Based on our findings, it can be concluded that functional consequences of
PTPN22 C1858T on immune responses can lead to pregnancy loss. To the best of our knowledge, no other study has examined the association between this polymorphism and URPL so far. This study compared the frequency of the
PTPN22 620W polymorphism between women with recurrent pregnancy loss and healthy people. Based on the results of this study, the
PTPN22 1858T polymorphism seems to influence the incidence of URPL. Our team also conducted a study to ascertain the association between URPL and the rs2488457 polymorphism, which is located in the promoter region of
PTPN22: the frequency of the rs2488457 polymorphism was higher in URPL individuals compared with in fertile controls (7.00% vs. 4.75%); however, there was no significant difference (p = 0.16) (
30). These two types of polymorphisms are completely independent in terms of inheritance pattern and function.
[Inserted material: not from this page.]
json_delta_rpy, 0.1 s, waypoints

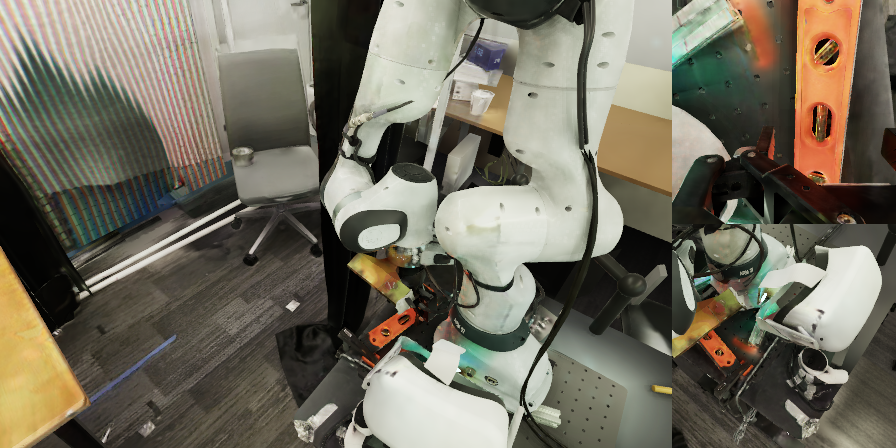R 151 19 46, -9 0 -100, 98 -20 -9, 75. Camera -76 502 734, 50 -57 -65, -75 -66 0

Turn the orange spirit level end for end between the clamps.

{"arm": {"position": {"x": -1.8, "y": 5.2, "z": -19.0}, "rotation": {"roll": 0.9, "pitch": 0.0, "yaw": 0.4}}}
PTPN22 1858T is more common in European populations, especially of the Caucasian race, while the rs2488457 polymorphism is more prevalent in East Asia. Indeed, different ethnic backgrounds may have caused this discrepancy in the results. Our findings suggest that the frequency distribution of the mentioned polymorphisms in the Iranian population was similar to in European populations, but further epidemiologic research should be performed to confirm our findings.
Given that the Yazd Infertility Center is located in the center of Iran and given that people are referred to this center from different parts of the country, the results can be generalized to the entire population of the country. Therefore, the obtained information from this study can be useful in understanding the genetic structural information of the Iranian population.
5. Conclusion
We can conclude that
PTPN22 1858T could be considered as one of the causes of URPL and targeting of this functional variant can help to diagnose women at risk of recurrent pregnancy loss. Therefore, the results of this study can be helpful in explaining and clarifying one of the possible causes of URPL and for diagnostic purposes.
Acknowledgments
Our special thanks and gratitude are to Shahid Sadoughi University of Medical Science for financial support and the Infertility Clinic of Yazd.
Conflict of Interest
The authors declare that there is no conflict of interest.